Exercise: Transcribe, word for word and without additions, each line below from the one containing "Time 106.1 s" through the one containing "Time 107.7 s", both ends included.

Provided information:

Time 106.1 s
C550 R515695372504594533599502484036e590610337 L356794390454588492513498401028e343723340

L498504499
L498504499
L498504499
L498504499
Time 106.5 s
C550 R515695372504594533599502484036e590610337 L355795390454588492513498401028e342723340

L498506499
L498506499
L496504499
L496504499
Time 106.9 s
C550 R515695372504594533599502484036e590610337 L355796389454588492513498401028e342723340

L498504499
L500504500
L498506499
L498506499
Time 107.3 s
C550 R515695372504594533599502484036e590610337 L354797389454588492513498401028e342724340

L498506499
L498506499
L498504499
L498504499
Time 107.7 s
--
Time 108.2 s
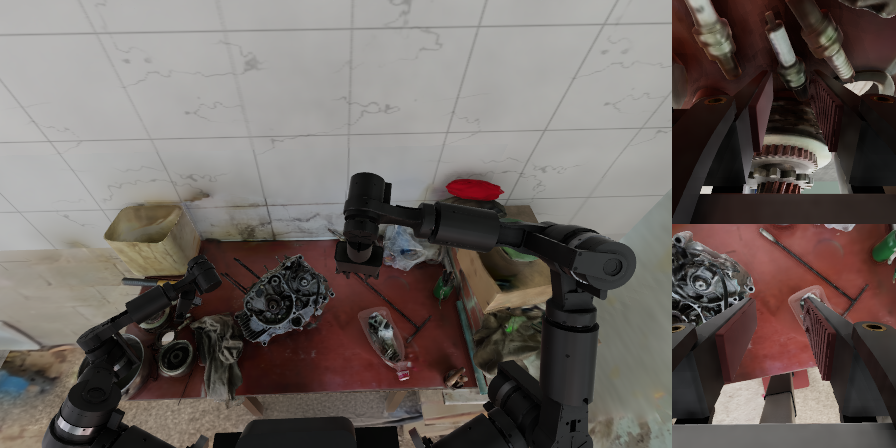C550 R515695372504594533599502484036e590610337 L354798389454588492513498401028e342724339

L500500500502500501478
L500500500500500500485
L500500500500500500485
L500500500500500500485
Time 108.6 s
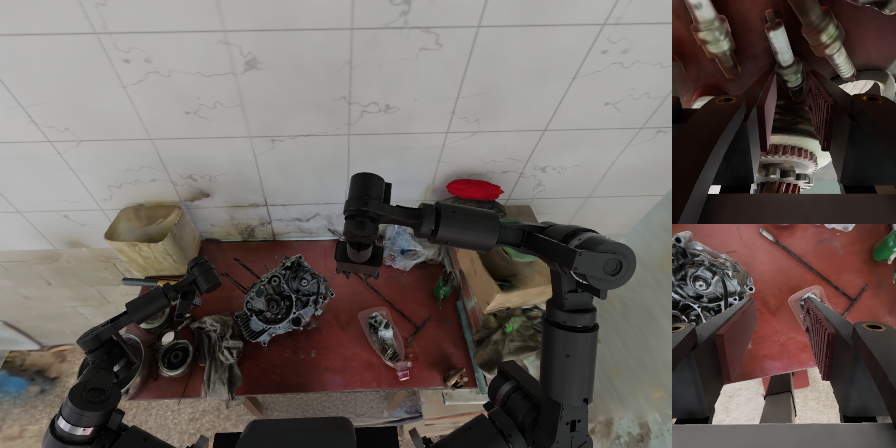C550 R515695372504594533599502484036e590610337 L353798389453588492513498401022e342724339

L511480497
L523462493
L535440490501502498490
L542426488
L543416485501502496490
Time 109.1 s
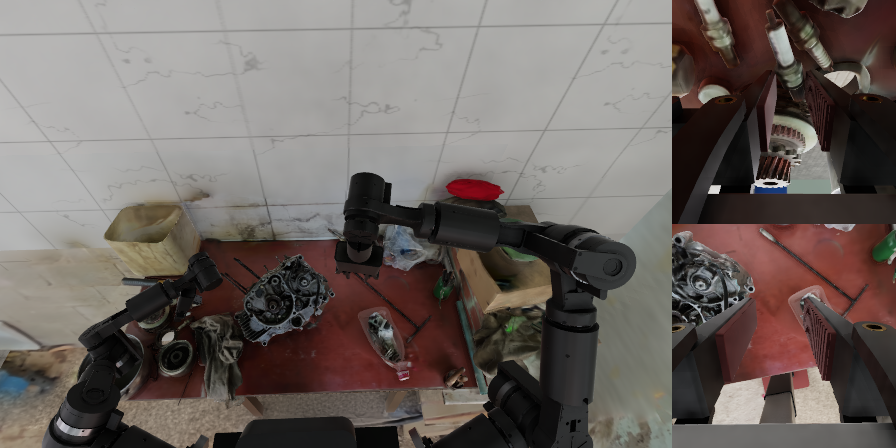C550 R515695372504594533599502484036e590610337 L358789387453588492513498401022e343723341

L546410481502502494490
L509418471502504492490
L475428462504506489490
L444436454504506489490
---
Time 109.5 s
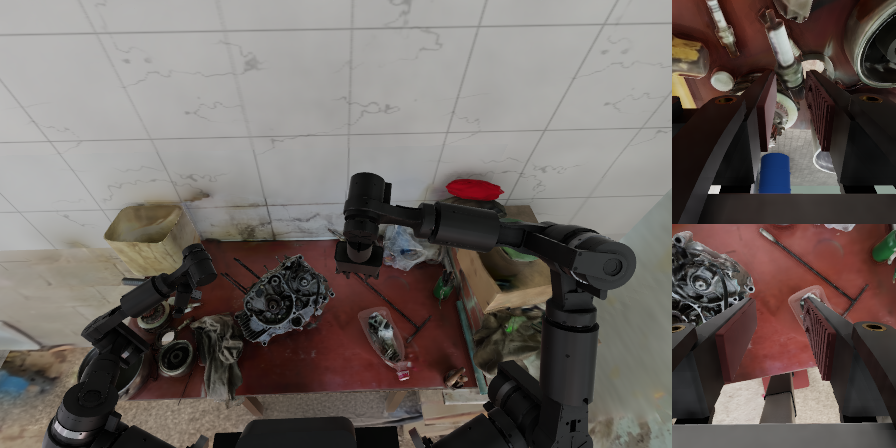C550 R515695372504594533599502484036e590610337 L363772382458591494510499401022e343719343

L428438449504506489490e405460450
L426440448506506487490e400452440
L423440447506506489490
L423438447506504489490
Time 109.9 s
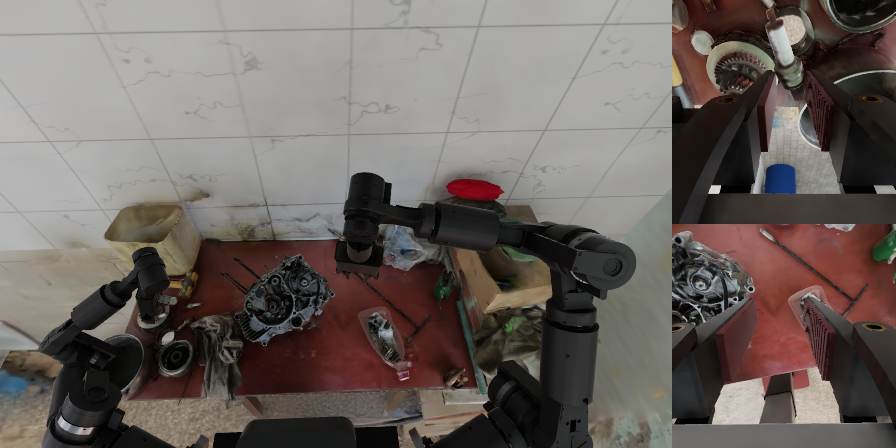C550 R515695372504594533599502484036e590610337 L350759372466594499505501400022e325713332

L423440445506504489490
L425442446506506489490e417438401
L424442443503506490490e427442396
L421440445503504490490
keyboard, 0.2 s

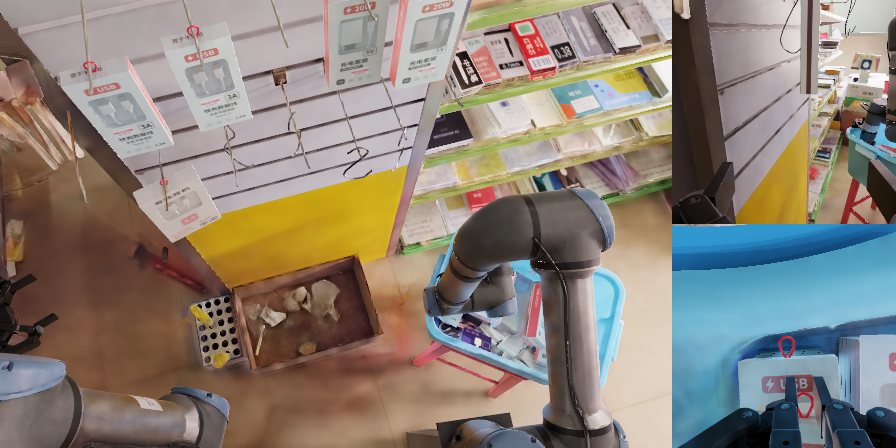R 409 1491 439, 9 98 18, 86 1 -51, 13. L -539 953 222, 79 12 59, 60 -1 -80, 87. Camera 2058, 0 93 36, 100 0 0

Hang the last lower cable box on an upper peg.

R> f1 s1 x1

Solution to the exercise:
Time 106.1 s
C550 R515695372504594533599502484036e590610337 L356794390454588492513498401028e343723340

L498504499
L498504499
L498504499
L498504499
Time 106.5 s
C550 R515695372504594533599502484036e590610337 L355795390454588492513498401028e342723340

L498506499
L498506499
L496504499
L496504499
Time 106.9 s
C550 R515695372504594533599502484036e590610337 L355796389454588492513498401028e342723340

L498504499
L500504500
L498506499
L498506499
Time 107.3 s
C550 R515695372504594533599502484036e590610337 L354797389454588492513498401028e342724340

L498506499
L498506499
L498504499
L498504499
Time 107.7 s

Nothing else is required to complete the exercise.